De Oost-Timorese bisschop Carlos Belo, die de Nobelprijs voor de Vrede kreeg in 1996, wordt door meerdere mannen beschuldigd van seksueel misbruik. Dat schrijft weekblad De Groene Amsterdammer op basis van eigen onderzoek.
De mannen zeggen dat zij misbruikt zijn door Belo in hun tienerjaren, tijdens de onafhankelijkheidsstrijd waarin de bisschop een belangrijke bemiddelende rol speelde.
Foto
De Groene meldt met meerdere Oost-Timorese slachtoffers te hebben gesproken die Belo aanwijzen als dader. Een 42-jarige man zegt dat hij als tiener door Belo werd uitgenodigd in zijn residentie. "De bisschop deed mijn broek uit, begon me seksueel te betasten en pleegde orale seks met mij," aldus de bron, die later geld zou hebben gekregen van de kerkleider. Het misbruik bleef eenmalig, zegt hij.
Een andere bron, nu 45 jaar oud, zegt als tiener herhaaldelijk te zijn verkracht en misbruikt door de bisschop. Ook hij zou geld hebben ontvangen: "Dat was bedoeld om te zorgen dat ik mijn mond zou houden. En er zeker van te zijn dat ik zou terugkomen."

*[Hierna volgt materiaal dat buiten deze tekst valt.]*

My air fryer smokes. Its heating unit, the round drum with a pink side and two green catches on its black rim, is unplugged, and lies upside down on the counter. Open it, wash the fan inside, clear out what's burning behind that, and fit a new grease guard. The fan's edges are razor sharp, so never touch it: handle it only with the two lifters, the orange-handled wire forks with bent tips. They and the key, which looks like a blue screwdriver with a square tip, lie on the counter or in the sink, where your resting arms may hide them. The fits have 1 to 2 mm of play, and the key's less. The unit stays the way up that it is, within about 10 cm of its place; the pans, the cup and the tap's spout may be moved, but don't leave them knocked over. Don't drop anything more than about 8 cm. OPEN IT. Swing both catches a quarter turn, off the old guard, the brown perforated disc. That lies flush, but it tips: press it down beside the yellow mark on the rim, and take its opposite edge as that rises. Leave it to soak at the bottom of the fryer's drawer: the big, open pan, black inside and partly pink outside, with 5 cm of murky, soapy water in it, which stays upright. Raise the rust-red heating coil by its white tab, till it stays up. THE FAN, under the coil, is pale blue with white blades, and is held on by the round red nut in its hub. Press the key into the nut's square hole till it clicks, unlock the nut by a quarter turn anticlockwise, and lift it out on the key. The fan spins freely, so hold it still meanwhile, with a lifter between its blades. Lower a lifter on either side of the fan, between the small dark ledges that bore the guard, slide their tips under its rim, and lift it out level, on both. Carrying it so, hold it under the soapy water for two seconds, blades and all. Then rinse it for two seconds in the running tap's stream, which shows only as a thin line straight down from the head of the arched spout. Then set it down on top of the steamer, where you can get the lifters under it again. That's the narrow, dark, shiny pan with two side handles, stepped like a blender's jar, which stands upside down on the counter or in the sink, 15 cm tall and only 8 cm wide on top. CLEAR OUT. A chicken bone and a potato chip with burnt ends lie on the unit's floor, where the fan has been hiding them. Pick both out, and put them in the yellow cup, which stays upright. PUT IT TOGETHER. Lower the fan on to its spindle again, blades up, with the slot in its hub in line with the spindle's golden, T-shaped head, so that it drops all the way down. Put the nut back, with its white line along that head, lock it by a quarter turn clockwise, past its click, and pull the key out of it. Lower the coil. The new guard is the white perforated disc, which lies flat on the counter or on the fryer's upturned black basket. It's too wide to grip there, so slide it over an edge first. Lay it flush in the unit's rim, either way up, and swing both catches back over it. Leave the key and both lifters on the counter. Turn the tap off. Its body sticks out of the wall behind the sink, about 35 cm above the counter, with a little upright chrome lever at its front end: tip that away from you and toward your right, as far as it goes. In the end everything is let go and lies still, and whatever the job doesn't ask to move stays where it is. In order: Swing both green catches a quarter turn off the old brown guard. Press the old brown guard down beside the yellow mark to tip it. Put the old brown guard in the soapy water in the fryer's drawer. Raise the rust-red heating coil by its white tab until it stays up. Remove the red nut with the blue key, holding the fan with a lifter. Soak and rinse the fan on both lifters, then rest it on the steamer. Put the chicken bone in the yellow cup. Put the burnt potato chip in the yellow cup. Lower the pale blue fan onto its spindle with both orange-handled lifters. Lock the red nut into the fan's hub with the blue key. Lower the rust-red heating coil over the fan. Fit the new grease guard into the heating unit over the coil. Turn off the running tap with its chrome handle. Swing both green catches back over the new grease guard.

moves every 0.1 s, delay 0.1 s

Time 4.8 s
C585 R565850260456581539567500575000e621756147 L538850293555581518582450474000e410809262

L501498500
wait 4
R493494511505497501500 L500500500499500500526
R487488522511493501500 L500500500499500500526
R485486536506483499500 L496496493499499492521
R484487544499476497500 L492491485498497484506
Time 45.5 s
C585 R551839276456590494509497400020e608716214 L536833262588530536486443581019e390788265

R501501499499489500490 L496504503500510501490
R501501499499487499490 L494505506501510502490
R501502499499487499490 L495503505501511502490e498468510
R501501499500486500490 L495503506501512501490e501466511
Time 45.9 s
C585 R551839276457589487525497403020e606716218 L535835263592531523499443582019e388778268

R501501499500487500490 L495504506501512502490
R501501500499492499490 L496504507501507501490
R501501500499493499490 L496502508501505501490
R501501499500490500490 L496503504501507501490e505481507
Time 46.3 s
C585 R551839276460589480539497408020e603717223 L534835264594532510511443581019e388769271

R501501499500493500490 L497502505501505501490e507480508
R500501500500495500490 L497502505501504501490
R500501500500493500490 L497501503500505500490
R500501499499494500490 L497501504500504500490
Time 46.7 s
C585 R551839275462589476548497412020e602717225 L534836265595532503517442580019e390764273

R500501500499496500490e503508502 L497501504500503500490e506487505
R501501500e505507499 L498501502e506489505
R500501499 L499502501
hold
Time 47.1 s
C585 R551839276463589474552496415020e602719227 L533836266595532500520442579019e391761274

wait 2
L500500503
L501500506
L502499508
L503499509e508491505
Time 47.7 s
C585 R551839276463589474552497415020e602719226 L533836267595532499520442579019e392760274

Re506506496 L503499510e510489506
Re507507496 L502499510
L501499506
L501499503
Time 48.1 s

De periode waar deze beschuldigingen betrekking op hebben, was voor Oost-Timor zeer zwaar. Het land was in 1975 bezet door Indonesië en het onafhankelijkheidsstreven werd begin jaren 90 bloedig neergeslagen.
De bevolking werd geteisterd door armoede en honger. Te midden van alle ellende stond de kerk hoog in aanzien, als een van de weinige instituties die de armen hulp boden. Daarnaast was de kerk een toevluchtsoord voor Oost-Timorezen die vreedzaam protesteerden tegen het Indonesisch bewind.
Bisschop Belo trad in 2002, kort na de erkenning van Oost-Timor als onafhankelijke staat, plotseling af als hoofd van de kerk daar. Dat gebeurde onder onduidelijke omstandigheden. Volgens de officiële verklaring onthief paus Johannes Paulus II de bisschop van zijn taken op verzoek van Belo zelf, wegens "fysieke en mentale uitputting."
Kort daarop verliet Belo zijn geboorteland Oost-Timor. In 2004 werd hij aan het werk gezet in Mozambique als assistent-priester: een duidelijk lagere rang dan die van bisschop.
Een kerkfunctionaris op Oost-Timor heeft tegenover De Groene bevestigd dat Belo door Rome een reisbeperking kreeg opgelegd, maar het Vaticaan zelf gaat niet in op vragen van het weekblad over de beschuldigingen. De huidige kardinaal in Dili, de hoofdstad van Oost-Timor, wil ook geen reactie geven.
Ook de Salesianen van Don Bosco, de wereldwijde rooms-katholieke congregatie waar Carlos Belo lid van is, reageert niet op de vragen van De Groene. De orde staat in Nederland bekend als de eerste congregatie waar beschuldigingen over los kwamen toen het misbruik in de kerk in dit land aan het licht werd gebracht.
Later bleek dat zij verwikkeld waren in talrijke misbruikzaken in Europa, Amerika en Australië. Een door de Nederlandse bisschoppenconferentie geïnstalleerde onderzoekscommissie oordeelde in 2011 dat seksueel misbruik onderdeel was van "de interne kloostercultuur" van de Salesianen.
De Groene schrijft dat de misbruikbeschuldigingen tegen Carlos Belo al lang een "groot publiek geheim" zijn op Oost-Timor. Maar vanwege zijn heldenstatus stammend uit de tijd van de onafhankelijkheidsstrijd, zou hij too big to fail zijn. De slachtoffers met wie het blad sprak, waren jarenlang bang om over hun trauma's te spreken, deels omdat hun verhaal "een grote schande voor het land" zou zijn en "de strijd voor onafhankelijkheid zou ondermijnen".